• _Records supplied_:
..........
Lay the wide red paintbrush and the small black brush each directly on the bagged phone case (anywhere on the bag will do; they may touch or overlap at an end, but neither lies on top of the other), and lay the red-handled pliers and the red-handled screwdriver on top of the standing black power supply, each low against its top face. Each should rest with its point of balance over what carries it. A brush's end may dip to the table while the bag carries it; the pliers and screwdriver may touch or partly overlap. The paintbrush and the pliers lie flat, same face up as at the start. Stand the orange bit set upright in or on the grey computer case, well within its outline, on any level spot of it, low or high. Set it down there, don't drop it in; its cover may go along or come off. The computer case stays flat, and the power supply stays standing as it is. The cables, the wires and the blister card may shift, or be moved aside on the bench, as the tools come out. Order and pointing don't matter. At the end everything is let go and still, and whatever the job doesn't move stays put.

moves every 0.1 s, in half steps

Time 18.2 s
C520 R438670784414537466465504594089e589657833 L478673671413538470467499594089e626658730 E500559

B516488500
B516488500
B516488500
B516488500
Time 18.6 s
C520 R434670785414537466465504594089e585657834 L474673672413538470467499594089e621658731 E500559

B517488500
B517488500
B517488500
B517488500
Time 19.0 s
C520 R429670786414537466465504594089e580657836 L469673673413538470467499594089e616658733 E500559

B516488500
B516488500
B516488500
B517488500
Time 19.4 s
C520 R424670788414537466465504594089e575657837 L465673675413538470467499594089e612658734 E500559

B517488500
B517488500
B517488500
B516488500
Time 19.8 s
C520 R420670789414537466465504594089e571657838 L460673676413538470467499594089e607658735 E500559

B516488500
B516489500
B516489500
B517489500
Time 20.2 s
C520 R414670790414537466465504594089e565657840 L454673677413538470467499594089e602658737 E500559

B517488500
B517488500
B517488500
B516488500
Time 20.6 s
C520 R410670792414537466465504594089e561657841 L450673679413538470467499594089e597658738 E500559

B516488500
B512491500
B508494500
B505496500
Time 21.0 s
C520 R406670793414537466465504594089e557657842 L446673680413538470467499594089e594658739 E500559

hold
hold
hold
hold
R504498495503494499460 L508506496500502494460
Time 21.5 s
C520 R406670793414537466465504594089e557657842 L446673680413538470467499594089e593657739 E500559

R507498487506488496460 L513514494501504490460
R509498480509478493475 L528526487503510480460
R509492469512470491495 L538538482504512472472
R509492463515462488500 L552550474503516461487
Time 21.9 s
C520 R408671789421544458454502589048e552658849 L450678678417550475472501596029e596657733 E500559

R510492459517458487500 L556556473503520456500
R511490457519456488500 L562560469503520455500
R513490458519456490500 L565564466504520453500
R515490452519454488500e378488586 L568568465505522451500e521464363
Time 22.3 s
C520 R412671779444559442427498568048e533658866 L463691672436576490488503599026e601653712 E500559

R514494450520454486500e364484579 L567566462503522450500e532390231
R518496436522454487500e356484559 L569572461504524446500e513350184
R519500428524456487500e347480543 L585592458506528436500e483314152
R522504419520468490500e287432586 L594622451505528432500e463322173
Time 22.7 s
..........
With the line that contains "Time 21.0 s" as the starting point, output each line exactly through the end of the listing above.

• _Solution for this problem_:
Time 21.0 s
C520 R406670793414537466465504594089e557657842 L446673680413538470467499594089e594658739 E500559

hold
hold
hold
hold
R504498495503494499460 L508506496500502494460
Time 21.5 s
C520 R406670793414537466465504594089e557657842 L446673680413538470467499594089e593657739 E500559

R507498487506488496460 L513514494501504490460
R509498480509478493475 L528526487503510480460
R509492469512470491495 L538538482504512472472
R509492463515462488500 L552550474503516461487
Time 21.9 s
C520 R408671789421544458454502589048e552658849 L450678678417550475472501596029e596657733 E500559

R510492459517458487500 L556556473503520456500
R511490457519456488500 L562560469503520455500
R513490458519456490500 L565564466504520453500
R515490452519454488500e378488586 L568568465505522451500e521464363
Time 22.3 s
C520 R412671779444559442427498568048e533658866 L463691672436576490488503599026e601653712 E500559

R514494450520454486500e364484579 L567566462503522450500e532390231
R518496436522454487500e356484559 L569572461504524446500e513350184
R519500428524456487500e347480543 L585592458506528436500e483314152
R522504419520468490500e287432586 L594622451505528432500e463322173
Time 22.7 s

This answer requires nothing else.